I'm trying to write a function which will recursively find the largest element in a list of integers. I know how to do this in Java, but can't understand how to do this at Scala.

Here is what I have so far, but without recursion:

```
def max(xs: List[Int]): Int = {
if (xs.isEmpty) throw new java.util.NoSuchElementException();
else xs.max;
}
```

How can we find it recursively with Scala semantic.

This is the most minimal recursive implementation of max I've ever been able to think up:

```
def max(xs: List[Int]): Option[Int] = xs match {
case Nil => None
case List(x: Int) => Some(x)
case x :: y :: rest => max( (if (x > y) x else y) :: rest )
}
```

It works by comparing the first two elements on the list, discarding the smaller (or the first, if both are equal) and then calling itself on the remaining list. Eventually, this will reduce the list to one element which must be the largest.

I return an Option to deal with the case of being given an empty list without throwing an exception - which forces the calling code to recognise the possibility and deal with it (up to the caller if *they* want to throw an exception).

If you want it to be more generic, it should be written like this:

```
def max[A <% Ordered[A]](xs: List[A]): Option[A] = xs match {
case Nil => None
case x :: Nil => Some(x)
case x :: y :: rest => max( (if (x > y) x else y) :: rest )
}
```

Which will work with any type which either extends the `Ordered`

trait or for which there is an implicit conversion from `A`

to `Ordered[A]`

in scope. So by default it works for `Int`

, `BigInt`

, `Char`

, `String`

and so on, because scala.Predef defines conversions for them.

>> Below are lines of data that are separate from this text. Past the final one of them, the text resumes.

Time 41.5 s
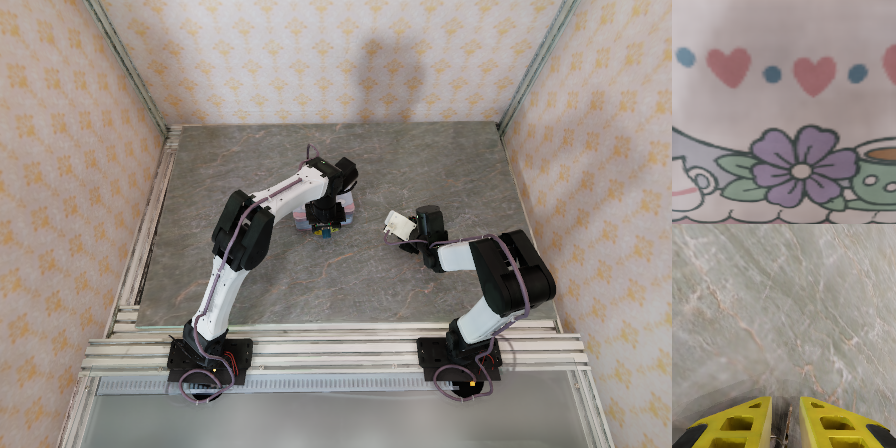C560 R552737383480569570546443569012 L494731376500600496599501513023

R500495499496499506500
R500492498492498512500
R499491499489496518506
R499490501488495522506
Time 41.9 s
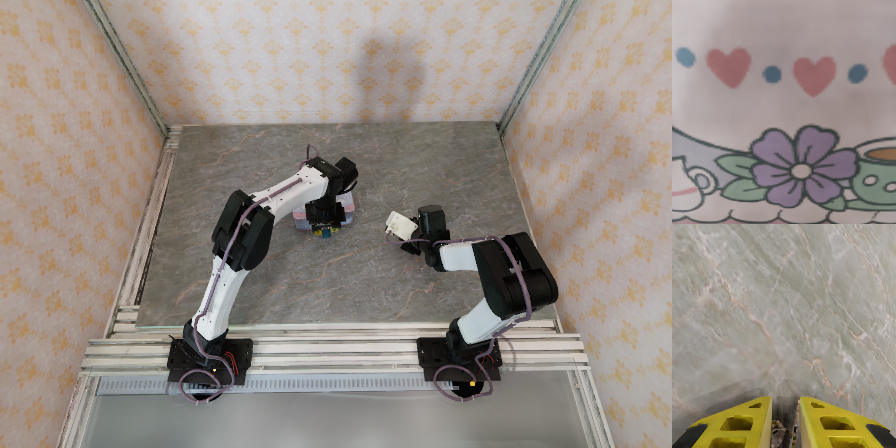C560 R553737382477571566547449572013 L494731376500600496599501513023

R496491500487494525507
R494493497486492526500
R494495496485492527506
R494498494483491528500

We can become yet more generic like this:

```
def max[A <% Ordered[A]](xs: Seq[A]): Option[A] = xs match {
case s if s.isEmpty || !s.hasDefiniteSize => None
case s if s.size == 1 => Some(s(0))
case s if s(0) <= s(1) => max(s drop 1)
case s => max((s drop 1).updated(0, s(0)))
}
```

Which will work not just with lists but vectors and any other collection which extends the `Seq`

trait. Note that I had to add a check to see if the sequence actually has a definite size - it might be an infinite stream, so we back away if that might be the case. If you are sure your stream will have a definite size, you can always force it before calling this function - it's going to work through the whole stream anyway. See notes at the end for why I *really* would not want to return `None`

for an indefinite stream, though. I'm doing it here purely for simplicity.

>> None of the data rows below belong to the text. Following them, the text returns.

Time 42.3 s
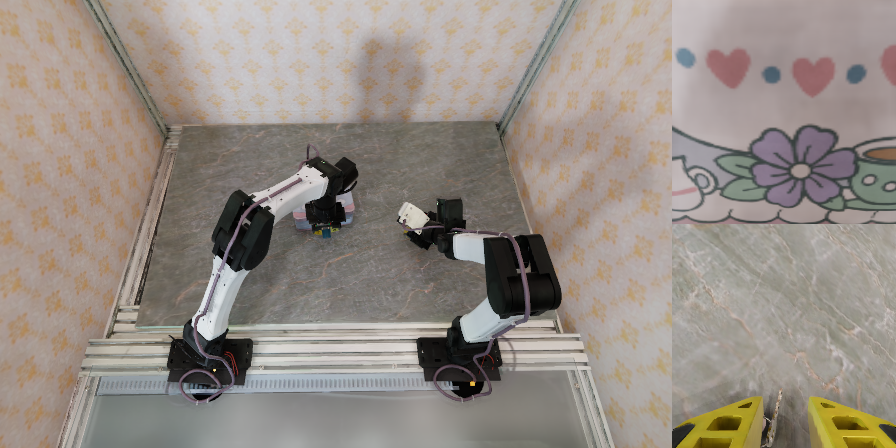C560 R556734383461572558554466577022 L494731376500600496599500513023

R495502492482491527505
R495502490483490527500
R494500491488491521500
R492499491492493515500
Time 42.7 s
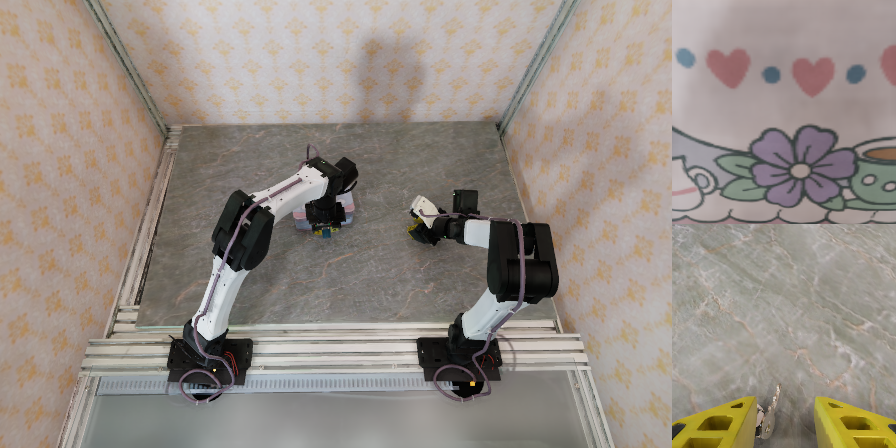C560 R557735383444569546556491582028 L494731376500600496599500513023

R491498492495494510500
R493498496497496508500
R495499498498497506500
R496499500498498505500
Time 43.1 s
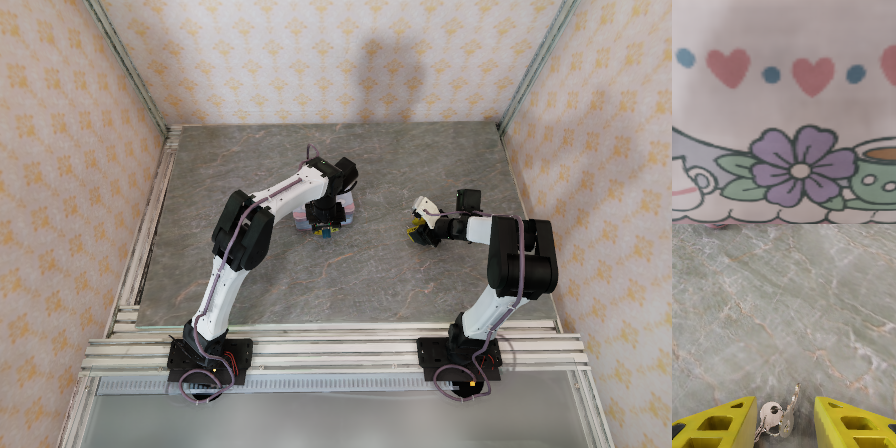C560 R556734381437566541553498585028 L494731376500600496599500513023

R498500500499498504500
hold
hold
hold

But this doesn't work for sets and maps. What to do? The next common supertype is `Iterable`

, but that doesn't support `updated`

or anything equivalent. Anything we construct might be very poorly performing for the actual type. So my clean no-helper-function recursion breaks down. We *could* change to using a helper function but there are plenty of examples in the other answers and I'm going to stick with a one-simple-function approach. So at this point, we can to switch to `reduceLeft`

(and while we are at it, let's go for `Traversable' and cater for *all* collections):

```
def max[A <% Ordered[A]](xs: Traversable[A]): Option[A] = {
if (xs.hasDefiniteSize)
xs reduceLeftOption({(b, a) => if (a >= b) a else b})
else None
}
```

but if you don't consider reduceLeft recursive, we can do this:

```
def max[A <% Ordered[A]](xs: Traversable[A]): Option[A] = xs match {
case i if i.isEmpty => None
case i if i.size == 1 => Some(i.head)
case i if (i collect { case x if x > i.head => x }).isEmpty => Some(i.head)
case _ => max(xs collect { case x if x > xs.head => x })
}
```

It uses the `collect`

combinator to avoid some clumsy method of bodging a new Iterator out of `xs.head`

and `xs drop 2`

.

Either of these will work safely with almost any collection of anything which has an order. Examples:

```
scala> max(Map(1 -> "two", 3 -> "Nine", 8 -> "carrot"))
res1: Option[(Int, String)] = Some((8,carrot))
scala> max("Supercalifragilisticexpialidocious")
res2: Option[Char] = Some(x)
```

I don't usually give these others as examples, because it requires more expert knowledge of Scala.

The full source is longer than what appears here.